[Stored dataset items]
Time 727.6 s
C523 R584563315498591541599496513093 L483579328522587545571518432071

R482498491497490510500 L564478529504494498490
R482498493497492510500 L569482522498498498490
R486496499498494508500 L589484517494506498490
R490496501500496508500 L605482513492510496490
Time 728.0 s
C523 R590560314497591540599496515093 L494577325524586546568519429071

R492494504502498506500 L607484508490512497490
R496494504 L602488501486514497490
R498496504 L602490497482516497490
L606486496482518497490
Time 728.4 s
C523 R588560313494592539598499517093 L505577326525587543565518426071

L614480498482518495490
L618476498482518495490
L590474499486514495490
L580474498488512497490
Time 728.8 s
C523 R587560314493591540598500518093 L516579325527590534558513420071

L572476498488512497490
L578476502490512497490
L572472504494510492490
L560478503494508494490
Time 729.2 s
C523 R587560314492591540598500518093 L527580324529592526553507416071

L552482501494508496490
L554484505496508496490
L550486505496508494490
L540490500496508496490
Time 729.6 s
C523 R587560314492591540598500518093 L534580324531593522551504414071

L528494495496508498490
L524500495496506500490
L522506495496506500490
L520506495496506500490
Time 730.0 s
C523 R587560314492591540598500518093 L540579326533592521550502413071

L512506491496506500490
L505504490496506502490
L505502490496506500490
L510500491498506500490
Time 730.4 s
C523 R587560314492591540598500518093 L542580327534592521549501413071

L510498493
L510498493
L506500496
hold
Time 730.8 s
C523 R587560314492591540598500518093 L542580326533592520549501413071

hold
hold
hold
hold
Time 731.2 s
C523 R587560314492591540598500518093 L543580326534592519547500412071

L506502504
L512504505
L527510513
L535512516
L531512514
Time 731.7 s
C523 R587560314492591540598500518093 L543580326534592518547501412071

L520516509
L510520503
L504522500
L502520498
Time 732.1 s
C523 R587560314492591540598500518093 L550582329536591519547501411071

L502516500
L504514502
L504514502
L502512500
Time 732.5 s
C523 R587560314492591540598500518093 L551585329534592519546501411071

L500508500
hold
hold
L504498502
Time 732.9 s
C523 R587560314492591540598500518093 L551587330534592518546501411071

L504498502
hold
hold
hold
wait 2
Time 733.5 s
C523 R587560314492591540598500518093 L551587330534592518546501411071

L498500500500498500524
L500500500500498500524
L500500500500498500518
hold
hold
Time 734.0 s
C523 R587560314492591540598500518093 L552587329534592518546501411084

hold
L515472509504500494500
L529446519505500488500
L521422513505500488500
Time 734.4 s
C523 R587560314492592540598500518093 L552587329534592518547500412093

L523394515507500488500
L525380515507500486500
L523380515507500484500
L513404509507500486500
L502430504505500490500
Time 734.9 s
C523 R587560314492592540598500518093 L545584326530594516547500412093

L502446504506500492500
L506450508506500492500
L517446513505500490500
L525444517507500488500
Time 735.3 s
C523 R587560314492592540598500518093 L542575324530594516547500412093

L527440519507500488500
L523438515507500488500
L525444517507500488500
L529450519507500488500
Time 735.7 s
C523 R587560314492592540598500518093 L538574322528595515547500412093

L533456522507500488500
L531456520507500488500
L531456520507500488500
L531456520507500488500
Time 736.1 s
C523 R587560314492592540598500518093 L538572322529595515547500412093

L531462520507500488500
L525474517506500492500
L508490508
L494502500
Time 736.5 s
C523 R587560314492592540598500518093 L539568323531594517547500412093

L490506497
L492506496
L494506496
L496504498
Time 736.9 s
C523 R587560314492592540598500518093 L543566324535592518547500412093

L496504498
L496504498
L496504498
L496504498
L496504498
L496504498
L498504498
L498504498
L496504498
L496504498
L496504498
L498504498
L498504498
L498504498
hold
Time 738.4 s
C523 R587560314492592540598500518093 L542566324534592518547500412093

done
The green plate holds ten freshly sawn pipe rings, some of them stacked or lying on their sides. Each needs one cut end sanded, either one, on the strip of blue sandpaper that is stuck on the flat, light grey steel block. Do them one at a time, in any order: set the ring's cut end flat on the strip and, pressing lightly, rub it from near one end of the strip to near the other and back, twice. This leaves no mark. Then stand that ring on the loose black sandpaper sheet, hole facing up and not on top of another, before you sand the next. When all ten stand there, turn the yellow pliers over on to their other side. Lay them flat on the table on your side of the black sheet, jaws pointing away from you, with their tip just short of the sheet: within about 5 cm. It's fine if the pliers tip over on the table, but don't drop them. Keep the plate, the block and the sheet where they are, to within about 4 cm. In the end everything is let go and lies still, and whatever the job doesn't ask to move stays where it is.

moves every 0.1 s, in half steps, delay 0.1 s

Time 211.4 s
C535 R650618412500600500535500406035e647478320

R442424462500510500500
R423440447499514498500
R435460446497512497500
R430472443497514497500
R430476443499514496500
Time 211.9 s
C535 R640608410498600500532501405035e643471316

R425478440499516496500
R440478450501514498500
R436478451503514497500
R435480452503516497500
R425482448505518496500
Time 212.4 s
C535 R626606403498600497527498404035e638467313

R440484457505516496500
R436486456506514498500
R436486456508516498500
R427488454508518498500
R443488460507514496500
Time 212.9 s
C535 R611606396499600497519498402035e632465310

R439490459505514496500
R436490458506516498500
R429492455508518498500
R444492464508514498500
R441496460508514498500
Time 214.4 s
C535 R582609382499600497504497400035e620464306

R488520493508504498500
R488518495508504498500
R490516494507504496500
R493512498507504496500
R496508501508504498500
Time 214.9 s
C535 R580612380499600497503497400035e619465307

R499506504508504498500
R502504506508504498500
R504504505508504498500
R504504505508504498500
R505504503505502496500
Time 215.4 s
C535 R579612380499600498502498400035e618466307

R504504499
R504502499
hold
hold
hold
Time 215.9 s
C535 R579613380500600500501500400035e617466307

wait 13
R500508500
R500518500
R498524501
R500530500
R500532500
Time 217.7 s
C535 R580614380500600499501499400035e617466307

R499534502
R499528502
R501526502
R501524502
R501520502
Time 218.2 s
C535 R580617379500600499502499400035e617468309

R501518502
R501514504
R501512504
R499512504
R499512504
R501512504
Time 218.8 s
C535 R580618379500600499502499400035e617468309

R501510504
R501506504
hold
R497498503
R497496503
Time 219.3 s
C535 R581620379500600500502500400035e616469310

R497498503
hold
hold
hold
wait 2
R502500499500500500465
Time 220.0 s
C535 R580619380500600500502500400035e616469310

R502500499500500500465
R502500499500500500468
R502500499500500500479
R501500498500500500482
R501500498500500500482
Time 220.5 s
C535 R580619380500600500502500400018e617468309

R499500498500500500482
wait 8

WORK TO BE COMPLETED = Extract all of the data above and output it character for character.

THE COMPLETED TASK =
Time 727.6 s
C523 R584563315498591541599496513093 L483579328522587545571518432071

R482498491497490510500 L564478529504494498490
R482498493497492510500 L569482522498498498490
R486496499498494508500 L589484517494506498490
R490496501500496508500 L605482513492510496490
Time 728.0 s
C523 R590560314497591540599496515093 L494577325524586546568519429071

R492494504502498506500 L607484508490512497490
R496494504 L602488501486514497490
R498496504 L602490497482516497490
L606486496482518497490
Time 728.4 s
C523 R588560313494592539598499517093 L505577326525587543565518426071

L614480498482518495490
L618476498482518495490
L590474499486514495490
L580474498488512497490
Time 728.8 s
C523 R587560314493591540598500518093 L516579325527590534558513420071

L572476498488512497490
L578476502490512497490
L572472504494510492490
L560478503494508494490
Time 729.2 s
C523 R587560314492591540598500518093 L527580324529592526553507416071

L552482501494508496490
L554484505496508496490
L550486505496508494490
L540490500496508496490
Time 729.6 s
C523 R587560314492591540598500518093 L534580324531593522551504414071

L528494495496508498490
L524500495496506500490
L522506495496506500490
L520506495496506500490
Time 730.0 s
C523 R587560314492591540598500518093 L540579326533592521550502413071

L512506491496506500490
L505504490496506502490
L505502490496506500490
L510500491498506500490
Time 730.4 s
C523 R587560314492591540598500518093 L542580327534592521549501413071

L510498493
L510498493
L506500496
hold
Time 730.8 s
C523 R587560314492591540598500518093 L542580326533592520549501413071

hold
hold
hold
hold
Time 731.2 s
C523 R587560314492591540598500518093 L543580326534592519547500412071

L506502504
L512504505
L527510513
L535512516
L531512514
Time 731.7 s
C523 R587560314492591540598500518093 L543580326534592518547501412071

L520516509
L510520503
L504522500
L502520498
Time 732.1 s
C523 R587560314492591540598500518093 L550582329536591519547501411071

L502516500
L504514502
L504514502
L502512500
Time 732.5 s
C523 R587560314492591540598500518093 L551585329534592519546501411071

L500508500
hold
hold
L504498502
Time 732.9 s
C523 R587560314492591540598500518093 L551587330534592518546501411071

L504498502
hold
hold
hold
wait 2
Time 733.5 s
C523 R587560314492591540598500518093 L551587330534592518546501411071

L498500500500498500524
L500500500500498500524
L500500500500498500518
hold
hold
Time 734.0 s
C523 R587560314492591540598500518093 L552587329534592518546501411084

hold
L515472509504500494500
L529446519505500488500
L521422513505500488500
Time 734.4 s
C523 R587560314492592540598500518093 L552587329534592518547500412093

L523394515507500488500
L525380515507500486500
L523380515507500484500
L513404509507500486500
L502430504505500490500
Time 734.9 s
C523 R587560314492592540598500518093 L545584326530594516547500412093

L502446504506500492500
L506450508506500492500
L517446513505500490500
L525444517507500488500
Time 735.3 s
C523 R587560314492592540598500518093 L542575324530594516547500412093

L527440519507500488500
L523438515507500488500
L525444517507500488500
L529450519507500488500
Time 735.7 s
C523 R587560314492592540598500518093 L538574322528595515547500412093

L533456522507500488500
L531456520507500488500
L531456520507500488500
L531456520507500488500
Time 736.1 s
C523 R587560314492592540598500518093 L538572322529595515547500412093

L531462520507500488500
L525474517506500492500
L508490508
L494502500
Time 736.5 s
C523 R587560314492592540598500518093 L539568323531594517547500412093

L490506497
L492506496
L494506496
L496504498
Time 736.9 s
C523 R587560314492592540598500518093 L543566324535592518547500412093

L496504498
L496504498
L496504498
L496504498
L496504498
L496504498
L498504498
L498504498
L496504498
L496504498
L496504498
L498504498
L498504498
L498504498
hold
Time 738.4 s
C523 R587560314492592540598500518093 L542566324534592518547500412093

done
The green plate holds ten freshly sawn pipe rings, some of them stacked or lying on their sides. Each needs one cut end sanded, either one, on the strip of blue sandpaper that is stuck on the flat, light grey steel block. Do them one at a time, in any order: set the ring's cut end flat on the strip and, pressing lightly, rub it from near one end of the strip to near the other and back, twice. This leaves no mark. Then stand that ring on the loose black sandpaper sheet, hole facing up and not on top of another, before you sand the next. When all ten stand there, turn the yellow pliers over on to their other side. Lay them flat on the table on your side of the black sheet, jaws pointing away from you, with their tip just short of the sheet: within about 5 cm. It's fine if the pliers tip over on the table, but don't drop them. Keep the plate, the block and the sheet where they are, to within about 4 cm. In the end everything is let go and lies still, and whatever the job doesn't ask to move stays where it is.

moves every 0.1 s, in half steps, delay 0.1 s

Time 211.4 s
C535 R650618412500600500535500406035e647478320

R442424462500510500500
R423440447499514498500
R435460446497512497500
R430472443497514497500
R430476443499514496500
Time 211.9 s
C535 R640608410498600500532501405035e643471316

R425478440499516496500
R440478450501514498500
R436478451503514497500
R435480452503516497500
R425482448505518496500
Time 212.4 s
C535 R626606403498600497527498404035e638467313

R440484457505516496500
R436486456506514498500
R436486456508516498500
R427488454508518498500
R443488460507514496500
Time 212.9 s
C535 R611606396499600497519498402035e632465310

R439490459505514496500
R436490458506516498500
R429492455508518498500
R444492464508514498500
R441496460508514498500
Time 214.4 s
C535 R582609382499600497504497400035e620464306

R488520493508504498500
R488518495508504498500
R490516494507504496500
R493512498507504496500
R496508501508504498500
Time 214.9 s
C535 R580612380499600497503497400035e619465307

R499506504508504498500
R502504506508504498500
R504504505508504498500
R504504505508504498500
R505504503505502496500
Time 215.4 s
C535 R579612380499600498502498400035e618466307

R504504499
R504502499
hold
hold
hold
Time 215.9 s
C535 R579613380500600500501500400035e617466307

wait 13
R500508500
R500518500
R498524501
R500530500
R500532500
Time 217.7 s
C535 R580614380500600499501499400035e617466307

R499534502
R499528502
R501526502
R501524502
R501520502
Time 218.2 s
C535 R580617379500600499502499400035e617468309

R501518502
R501514504
R501512504
R499512504
R499512504
R501512504
Time 218.8 s
C535 R580618379500600499502499400035e617468309

R501510504
R501506504
hold
R497498503
R497496503
Time 219.3 s
C535 R581620379500600500502500400035e616469310

R497498503
hold
hold
hold
wait 2
R502500499500500500465
Time 220.0 s
C535 R580619380500600500502500400035e616469310

R502500499500500500465
R502500499500500500468
R502500499500500500479
R501500498500500500482
R501500498500500500482
Time 220.5 s
C535 R580619380500600500502500400018e617468309

R499500498500500500482
wait 8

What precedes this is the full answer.